The Pitt's India Act established a compromise, but it was a highly unequal compromise. There were the Board of Control and the Court of Directors. Both were partners in the same activity. They conducted the role of dealers in the activities in India. However, the Board of Control turned into a stronger partner. The Board of Control received more comprehensive powers and influence than the Court of Directors. The Board of Control could superintend the political activities of the Company, change the orders issued by the Court of Directors, and recall any officer holder appointed by the Directors for the Company's administration in India. All these powers had unlimited potential, which was unleashed over the next 74 years. The Board of Control became a supreme power over the political affairs of the Company. It established national control over a private commercial corporation.


3. Previous Communication played in favour of the Board of Control.

The India Act authorised the Board of Control that it could propose to the Court of Directors any order which had to be complied with within 14 days. The procedure adopted to obtain concurrence and execution involved a set pattern that gave the first and the last word to the President of the Board. The procedure involved a verbal discussion between the Chairman of the Court of Directors and the President of the Board of Control over a proposal. The Directors prepared the draft and placed it before the President of the Board. The Board could approve or ask the Directors to modify it and return it for the next approval. During this course of exchange of the draft of the proposal to be sent to India, the President and his Board could impress upon the Directors to incorporate their decision. In this manner, the Board had unlimited power of correction and ultimate power over the conduct of the company in affairs of political matters. The Pitt's India Act backed their authority. If the Court of Directors refuses to oblige the Board, then the Board could exercise its power to frame the order on its own and direct the Company to transmit it to India. Even then, if the Company showed unwillingness to cooperate, the Board could apply to the Court of King's Bench for a writ of mandamus. The members of the Board were appointees of the King and they could avail that power.


4. Case of Mr. Holland.

One incidence which took place in 1784 itself can be cited to explain the working of the unequal compromise. Henry Dundas was the President of the Board of Control in 1784. The Court of Directors appointed Mr. Holland as governor of Fort St. George. However, Henry Dundas did not approve the selection of Mr. Holland and proposed another name in his place. The Court of Directors protested against it and called it an undue interference of the Board. Henry Dundas directly informed Mr. Holland that if he proceeded to India to take over the post, then the Board of Control would exercise its right to recall him. Ultimately, the Court of Directors was coerced to yield to the Board of Control and accept their nominee for the appointment. Similar kinds of incidents will occur in future also.

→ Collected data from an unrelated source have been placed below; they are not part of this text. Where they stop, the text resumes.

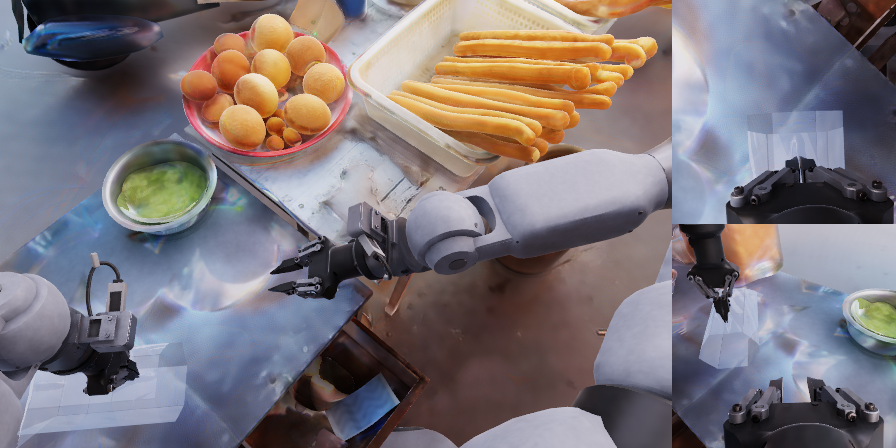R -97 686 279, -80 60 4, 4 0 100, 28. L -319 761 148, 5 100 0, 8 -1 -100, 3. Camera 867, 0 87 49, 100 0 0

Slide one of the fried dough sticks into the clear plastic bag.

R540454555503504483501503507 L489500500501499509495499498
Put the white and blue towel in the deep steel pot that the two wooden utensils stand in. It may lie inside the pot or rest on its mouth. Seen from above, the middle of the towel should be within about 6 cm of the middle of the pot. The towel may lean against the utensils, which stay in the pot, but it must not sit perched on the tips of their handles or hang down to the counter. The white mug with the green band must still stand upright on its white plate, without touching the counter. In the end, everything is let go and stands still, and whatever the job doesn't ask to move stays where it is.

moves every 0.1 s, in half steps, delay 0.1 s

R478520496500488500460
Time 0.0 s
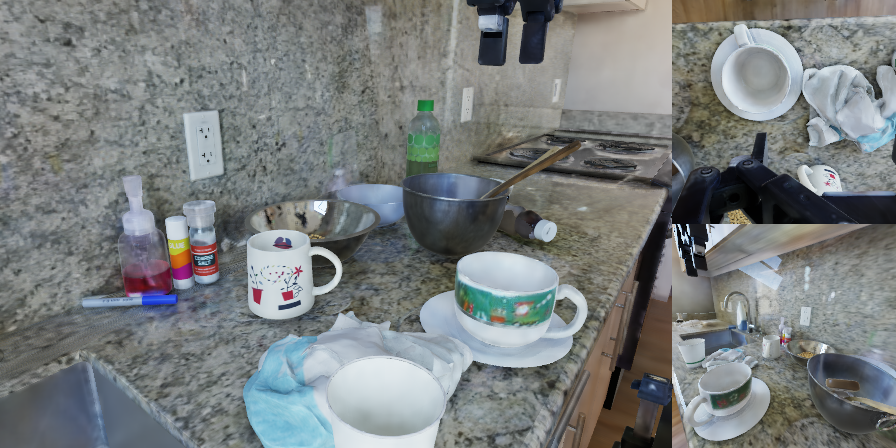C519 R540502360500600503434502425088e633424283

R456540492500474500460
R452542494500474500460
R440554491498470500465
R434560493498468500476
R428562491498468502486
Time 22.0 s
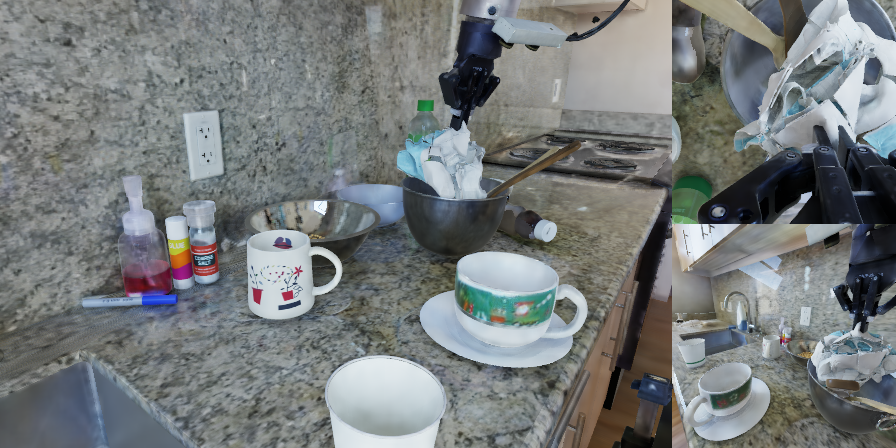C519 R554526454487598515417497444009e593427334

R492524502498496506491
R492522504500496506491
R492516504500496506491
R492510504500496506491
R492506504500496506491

5. Control over Civil and Military Government was the ultimate power.

The Board of Control was empowered by the Parliamentary Act to control the civil and military activities of the Indian government established by the administration of the Company. The Board of Control had a stronger position in those areas as compared to the Court of Directors. The Governor-Generals were appointed by the Court of Directors, but every appointee understood that the centre of authority rested with the Board of Control in Civil and Military matters. The Governor-Generals continued to adopt an aggressive policy under the support of the Board of Control through their secret support and approval in total defiance of the wishes and directions of the Court of Directors. The Board of Control wielded greater power and influence on a legal basis, and this aspect was emphatically stated by a nationalist historian, R. C. Majumdar while evaluating the policy of territorial expansion by Lord Dalhousie.


6. Court of Directors was not a figurative authority:

The above arguments gathered above may give impressions that Board of Control was the actual authority and the Court of Directors was reduced to a position of non-entity. However, it was not a reality. The Court of Directors was also stronger in administration and commercial dealings.


7. Main Channel of Communication:

The Court of Directors was the main communication channel between the Board of Control and the Governor-General in India. All the dispatches from India were addressed to the Court of Directors or its Secret Committee.


8. The Board of Control gave importance to the Court of Directors.

It was a more practical and sensible requirement for the Board of Control to give importance to the views and opinions of the members of the Court of Directors. The major activity and business of the Company passed through their hand. The Court of Directors had direct experience of the matters dealing with India.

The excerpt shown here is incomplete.